Real Time 3D Reconstruction from Monocular Video

A general framework to feedback Recognition with Reconstruction

First, to provide a clearer guidance throught this document we provide defintions for some basic concepts arising from differential topology and algebra:

Topological space: A collection of open sets which is closed by arbitrary union and finite intersections. In discrete terms it will be represented by a set of points belonging to a set of neighborhoods for each point allowing the definition of concepts such as continuity, connectedness, and convergence.
Topological group: is a group equipped with a topology which is compatible. The internal law (binary operation on the group) and the inverse of each element are continuous functions with respect the topology. In a topological group $G$ algebraic operations can be performed at the same time we can study the continuity of the group.
Fiber bundle: a kind of fibration space $\xi = (E; \pi, B, F)$ with total space $E$, base space $B$, projection map $\pi: E \rightarrow B$ and fiber $F$, verifying a locally trivial condition: Each point base $b\in B$ has a neighborhood $U$ such that $\pi^{-1}(U)$ is topologically equivalent to $U \times F$, and this topological equivalence is restricted to an isomorphism between the generic fiber $F$ and the particular fiber $F_{b} := \pi^{-1}(b)$ at $b\in B$. Hence, a fiber bundle is locally given as a product space but globally may have a different topological structure. A trivial bundle is globally a product, i.e. $E = B \times F$
Fibration: a generalization of a fiber bundle in which the fibers can display different structures, but they must be homotopy equivalent.
Vector fiber bundle: a fiber bundle $\xi = (E, \pi, B, F)$ whose fiber $F_{b} = \pi^{-1}(b)$ at $b$ is a vector space of dimension $r$ for each $b\in B$. We shall denote the generic fiber by $F = \mathbb{R}^{r}$ and we shall say that $\xi$ is a vector bundle of rank $r$
Principal fiber bundle: a fiber bundle attached to a group $G$ whose free and transitive action is applied over each fiber so that each one is a principal homogeneous space. The group is also the structure group of the bundle. Every vector bundle has an associated principal fiber bundle, whose structural group is a subgroup $H$ of the general linear group $GL(r, \mathbb{R})$; in the real case usually, $H$ is a "classical" subgroup of $GL(r, \mathbb{R})$ such as the orthogonal $O(r)$, special linear $SL(r)$ or special orthogonal group $SO(r) = O(r)\cap SL(r)$. However, a principal group is not necessarily a vector bundle, because its fiber can be a group, a quotient of groups (a grassmannian, e.g.) or other objects associated to references (feature vectors, e.g.)
Homeomorphism: a biyective and bicontinous application between two topological groups. It can be viewed just as a continuous homeomorphism between the same two groups. They are mappings that preserve the topological properties of a given space.
Diffeomorphism: an homeomorphism with the constraint of smoothness in the source and target topological space between manifolds.

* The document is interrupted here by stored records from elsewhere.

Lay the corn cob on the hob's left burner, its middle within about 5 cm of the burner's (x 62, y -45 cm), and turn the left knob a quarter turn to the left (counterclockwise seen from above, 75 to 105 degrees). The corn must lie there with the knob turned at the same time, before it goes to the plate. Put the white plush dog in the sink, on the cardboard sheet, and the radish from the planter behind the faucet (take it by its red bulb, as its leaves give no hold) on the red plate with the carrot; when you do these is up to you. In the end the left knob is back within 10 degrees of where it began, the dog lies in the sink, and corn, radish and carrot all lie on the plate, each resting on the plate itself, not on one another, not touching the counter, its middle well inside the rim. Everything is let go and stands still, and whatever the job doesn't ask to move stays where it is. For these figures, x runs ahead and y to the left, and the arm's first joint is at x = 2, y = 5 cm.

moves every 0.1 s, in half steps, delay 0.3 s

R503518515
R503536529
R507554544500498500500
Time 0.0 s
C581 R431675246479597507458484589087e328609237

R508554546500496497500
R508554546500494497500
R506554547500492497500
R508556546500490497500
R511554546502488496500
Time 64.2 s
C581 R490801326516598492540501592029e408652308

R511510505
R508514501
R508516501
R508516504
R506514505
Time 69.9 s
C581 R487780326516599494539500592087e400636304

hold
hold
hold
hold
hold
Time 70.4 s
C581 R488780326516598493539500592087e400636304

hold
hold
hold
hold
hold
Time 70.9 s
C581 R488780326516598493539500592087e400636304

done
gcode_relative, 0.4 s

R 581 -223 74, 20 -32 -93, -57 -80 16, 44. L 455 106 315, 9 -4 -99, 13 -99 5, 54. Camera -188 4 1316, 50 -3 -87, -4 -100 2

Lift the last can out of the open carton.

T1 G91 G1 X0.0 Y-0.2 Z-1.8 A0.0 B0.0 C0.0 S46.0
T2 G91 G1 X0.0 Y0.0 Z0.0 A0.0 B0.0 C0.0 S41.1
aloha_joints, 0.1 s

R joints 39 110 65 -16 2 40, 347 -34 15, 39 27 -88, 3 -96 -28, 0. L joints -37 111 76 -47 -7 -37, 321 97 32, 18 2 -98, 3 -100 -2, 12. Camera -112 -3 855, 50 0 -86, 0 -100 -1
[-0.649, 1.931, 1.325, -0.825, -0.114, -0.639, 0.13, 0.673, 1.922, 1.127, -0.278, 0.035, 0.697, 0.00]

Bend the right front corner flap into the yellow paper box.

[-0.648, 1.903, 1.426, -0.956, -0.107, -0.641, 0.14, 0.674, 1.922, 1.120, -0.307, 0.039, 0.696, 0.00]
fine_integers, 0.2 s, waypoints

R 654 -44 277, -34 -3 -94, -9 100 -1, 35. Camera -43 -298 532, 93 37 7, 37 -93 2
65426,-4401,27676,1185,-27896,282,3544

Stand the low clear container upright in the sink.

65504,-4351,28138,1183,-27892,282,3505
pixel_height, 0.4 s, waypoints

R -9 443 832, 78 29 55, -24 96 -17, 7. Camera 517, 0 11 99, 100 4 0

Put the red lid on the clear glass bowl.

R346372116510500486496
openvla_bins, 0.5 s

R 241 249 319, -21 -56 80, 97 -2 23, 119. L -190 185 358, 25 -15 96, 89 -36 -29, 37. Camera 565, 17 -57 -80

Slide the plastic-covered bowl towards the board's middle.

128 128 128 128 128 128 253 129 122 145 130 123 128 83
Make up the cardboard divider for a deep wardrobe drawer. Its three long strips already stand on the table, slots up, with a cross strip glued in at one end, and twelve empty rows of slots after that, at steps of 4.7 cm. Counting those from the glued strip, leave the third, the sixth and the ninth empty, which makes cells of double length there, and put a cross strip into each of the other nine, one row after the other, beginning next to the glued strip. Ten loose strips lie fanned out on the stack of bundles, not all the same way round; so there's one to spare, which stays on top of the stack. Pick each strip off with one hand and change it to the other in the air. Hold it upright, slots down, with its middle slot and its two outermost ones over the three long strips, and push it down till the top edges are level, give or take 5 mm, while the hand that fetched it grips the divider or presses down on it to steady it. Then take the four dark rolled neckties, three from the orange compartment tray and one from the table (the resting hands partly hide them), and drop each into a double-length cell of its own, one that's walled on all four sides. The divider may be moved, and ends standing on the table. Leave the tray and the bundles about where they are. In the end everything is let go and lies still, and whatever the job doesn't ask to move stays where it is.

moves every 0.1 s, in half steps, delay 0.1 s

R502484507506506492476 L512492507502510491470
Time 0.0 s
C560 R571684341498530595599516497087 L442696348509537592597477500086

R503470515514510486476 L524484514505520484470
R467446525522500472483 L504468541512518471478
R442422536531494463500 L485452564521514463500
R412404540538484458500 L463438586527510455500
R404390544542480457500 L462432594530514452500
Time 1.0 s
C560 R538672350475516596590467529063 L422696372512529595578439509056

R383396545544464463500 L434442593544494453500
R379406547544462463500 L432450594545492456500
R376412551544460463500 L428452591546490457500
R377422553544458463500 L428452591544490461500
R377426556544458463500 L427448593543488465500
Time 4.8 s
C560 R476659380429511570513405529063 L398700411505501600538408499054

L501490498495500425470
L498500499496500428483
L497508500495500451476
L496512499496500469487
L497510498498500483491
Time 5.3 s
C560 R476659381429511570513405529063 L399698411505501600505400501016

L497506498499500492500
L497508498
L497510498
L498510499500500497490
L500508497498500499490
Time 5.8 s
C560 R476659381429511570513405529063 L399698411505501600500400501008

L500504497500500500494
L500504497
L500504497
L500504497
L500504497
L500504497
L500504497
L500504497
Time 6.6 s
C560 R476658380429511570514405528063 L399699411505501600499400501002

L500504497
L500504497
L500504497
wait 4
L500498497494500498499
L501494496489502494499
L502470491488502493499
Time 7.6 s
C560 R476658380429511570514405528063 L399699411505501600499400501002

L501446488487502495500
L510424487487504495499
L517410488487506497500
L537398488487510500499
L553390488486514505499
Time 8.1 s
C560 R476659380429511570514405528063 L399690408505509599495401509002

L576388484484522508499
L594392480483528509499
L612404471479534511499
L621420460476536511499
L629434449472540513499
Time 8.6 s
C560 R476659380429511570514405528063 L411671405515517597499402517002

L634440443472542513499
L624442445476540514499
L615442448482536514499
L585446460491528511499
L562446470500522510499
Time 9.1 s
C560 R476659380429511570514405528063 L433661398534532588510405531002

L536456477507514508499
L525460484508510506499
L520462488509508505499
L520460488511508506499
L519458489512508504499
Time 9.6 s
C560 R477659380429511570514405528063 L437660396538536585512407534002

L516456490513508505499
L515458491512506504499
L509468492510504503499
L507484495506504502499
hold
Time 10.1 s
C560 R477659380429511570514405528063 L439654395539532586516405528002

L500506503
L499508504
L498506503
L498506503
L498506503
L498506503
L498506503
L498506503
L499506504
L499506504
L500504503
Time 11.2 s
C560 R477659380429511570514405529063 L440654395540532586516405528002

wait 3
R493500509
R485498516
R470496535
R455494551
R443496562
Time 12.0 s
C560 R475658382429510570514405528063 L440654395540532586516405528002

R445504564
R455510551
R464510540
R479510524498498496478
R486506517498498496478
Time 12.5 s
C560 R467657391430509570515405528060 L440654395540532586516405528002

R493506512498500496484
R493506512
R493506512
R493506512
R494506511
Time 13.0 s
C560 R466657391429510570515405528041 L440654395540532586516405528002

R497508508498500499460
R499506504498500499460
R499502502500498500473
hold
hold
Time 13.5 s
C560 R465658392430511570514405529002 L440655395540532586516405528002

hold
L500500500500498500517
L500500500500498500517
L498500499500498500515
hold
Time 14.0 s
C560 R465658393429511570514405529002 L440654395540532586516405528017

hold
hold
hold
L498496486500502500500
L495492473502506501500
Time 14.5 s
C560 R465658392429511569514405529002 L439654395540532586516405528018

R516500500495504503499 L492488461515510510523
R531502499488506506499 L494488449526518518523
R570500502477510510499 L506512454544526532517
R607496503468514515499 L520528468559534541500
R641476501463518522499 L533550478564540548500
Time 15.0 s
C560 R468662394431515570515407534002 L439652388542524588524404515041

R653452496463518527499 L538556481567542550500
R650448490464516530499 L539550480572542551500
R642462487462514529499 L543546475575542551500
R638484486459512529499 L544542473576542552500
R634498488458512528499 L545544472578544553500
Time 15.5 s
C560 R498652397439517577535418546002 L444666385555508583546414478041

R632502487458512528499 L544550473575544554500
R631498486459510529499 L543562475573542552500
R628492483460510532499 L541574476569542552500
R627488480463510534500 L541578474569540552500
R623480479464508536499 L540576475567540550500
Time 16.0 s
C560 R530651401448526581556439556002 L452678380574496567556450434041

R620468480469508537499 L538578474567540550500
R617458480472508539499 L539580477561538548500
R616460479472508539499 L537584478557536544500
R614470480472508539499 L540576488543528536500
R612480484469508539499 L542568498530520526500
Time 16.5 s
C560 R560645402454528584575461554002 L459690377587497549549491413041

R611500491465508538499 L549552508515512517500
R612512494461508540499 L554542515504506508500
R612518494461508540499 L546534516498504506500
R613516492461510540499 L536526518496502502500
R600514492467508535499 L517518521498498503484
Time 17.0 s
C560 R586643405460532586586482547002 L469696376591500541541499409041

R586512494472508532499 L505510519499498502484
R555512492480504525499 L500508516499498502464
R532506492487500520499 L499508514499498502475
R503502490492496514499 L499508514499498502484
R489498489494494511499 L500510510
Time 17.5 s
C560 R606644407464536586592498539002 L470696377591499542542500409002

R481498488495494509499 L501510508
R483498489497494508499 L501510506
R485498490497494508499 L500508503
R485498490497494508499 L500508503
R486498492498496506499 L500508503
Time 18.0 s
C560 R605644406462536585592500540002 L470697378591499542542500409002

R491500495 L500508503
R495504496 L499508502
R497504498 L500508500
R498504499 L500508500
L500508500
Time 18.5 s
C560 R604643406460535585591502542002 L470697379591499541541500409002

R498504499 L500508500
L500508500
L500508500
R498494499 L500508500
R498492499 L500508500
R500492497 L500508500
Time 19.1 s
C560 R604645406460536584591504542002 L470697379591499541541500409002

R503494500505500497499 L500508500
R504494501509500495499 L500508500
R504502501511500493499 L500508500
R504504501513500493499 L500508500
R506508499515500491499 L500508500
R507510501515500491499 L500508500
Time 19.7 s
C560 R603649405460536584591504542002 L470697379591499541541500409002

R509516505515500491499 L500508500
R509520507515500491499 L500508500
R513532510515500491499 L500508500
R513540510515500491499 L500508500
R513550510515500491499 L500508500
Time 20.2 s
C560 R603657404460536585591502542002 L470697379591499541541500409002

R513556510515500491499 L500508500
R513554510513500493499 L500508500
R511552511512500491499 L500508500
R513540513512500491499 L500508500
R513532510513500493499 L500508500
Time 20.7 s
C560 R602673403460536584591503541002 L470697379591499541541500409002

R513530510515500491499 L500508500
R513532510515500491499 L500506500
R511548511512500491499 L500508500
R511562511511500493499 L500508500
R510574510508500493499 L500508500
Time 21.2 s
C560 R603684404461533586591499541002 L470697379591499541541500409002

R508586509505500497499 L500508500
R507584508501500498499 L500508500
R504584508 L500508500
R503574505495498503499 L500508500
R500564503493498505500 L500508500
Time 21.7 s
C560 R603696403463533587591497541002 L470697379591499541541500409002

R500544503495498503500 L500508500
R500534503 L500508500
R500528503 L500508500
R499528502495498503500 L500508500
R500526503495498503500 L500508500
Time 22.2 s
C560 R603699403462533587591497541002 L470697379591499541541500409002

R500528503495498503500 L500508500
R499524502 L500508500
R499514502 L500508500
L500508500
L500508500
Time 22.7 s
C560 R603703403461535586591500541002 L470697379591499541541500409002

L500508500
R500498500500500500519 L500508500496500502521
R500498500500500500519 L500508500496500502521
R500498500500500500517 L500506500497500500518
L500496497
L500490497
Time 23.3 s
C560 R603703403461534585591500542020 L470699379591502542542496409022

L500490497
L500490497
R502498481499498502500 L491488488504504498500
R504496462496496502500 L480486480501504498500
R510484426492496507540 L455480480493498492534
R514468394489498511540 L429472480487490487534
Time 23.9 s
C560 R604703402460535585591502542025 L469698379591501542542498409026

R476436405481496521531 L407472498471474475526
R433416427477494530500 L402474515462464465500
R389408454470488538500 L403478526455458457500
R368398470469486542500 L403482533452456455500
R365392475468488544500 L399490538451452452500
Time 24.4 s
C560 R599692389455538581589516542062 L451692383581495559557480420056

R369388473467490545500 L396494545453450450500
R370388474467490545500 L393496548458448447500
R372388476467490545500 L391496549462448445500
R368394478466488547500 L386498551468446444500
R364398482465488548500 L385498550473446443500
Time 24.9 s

There are two different transformation groups:

Classical transformation groups $\mathbb{L}$ are used in reconstruction linked to euclidean space such as the classical Lie groups (SO, SE, GL).
Gauge deformation groups $\mathbb{G}$ are used in recognition to represent regular smooth functions over a continuos space.

Before being in more detailed explanation it is necessary to define two common concepts used in recognition and reconstruction.

Pattern: used in recognition, related with topology and whose observations are managed with fibrations. A patterm is a canonical simplified representation of a set of similar objects. They allow to classify new samples both in supervised and in unsupervised learning. Each pattern provides a description of facts or a situation.
Model: used in reconstruction, related with geometry and whose observations are managed with vector fiber bundles. A model is an abstract conceptualization of the reality to infer or derive new unpredicted situations. It can be build using some knowledge of the reality to explain when the underlying theoretical background is hidden or using a priori knowledge about the facts to explain. Each model provides an explanation to partial aspects of a pattern so each model can be compatible with several patterns.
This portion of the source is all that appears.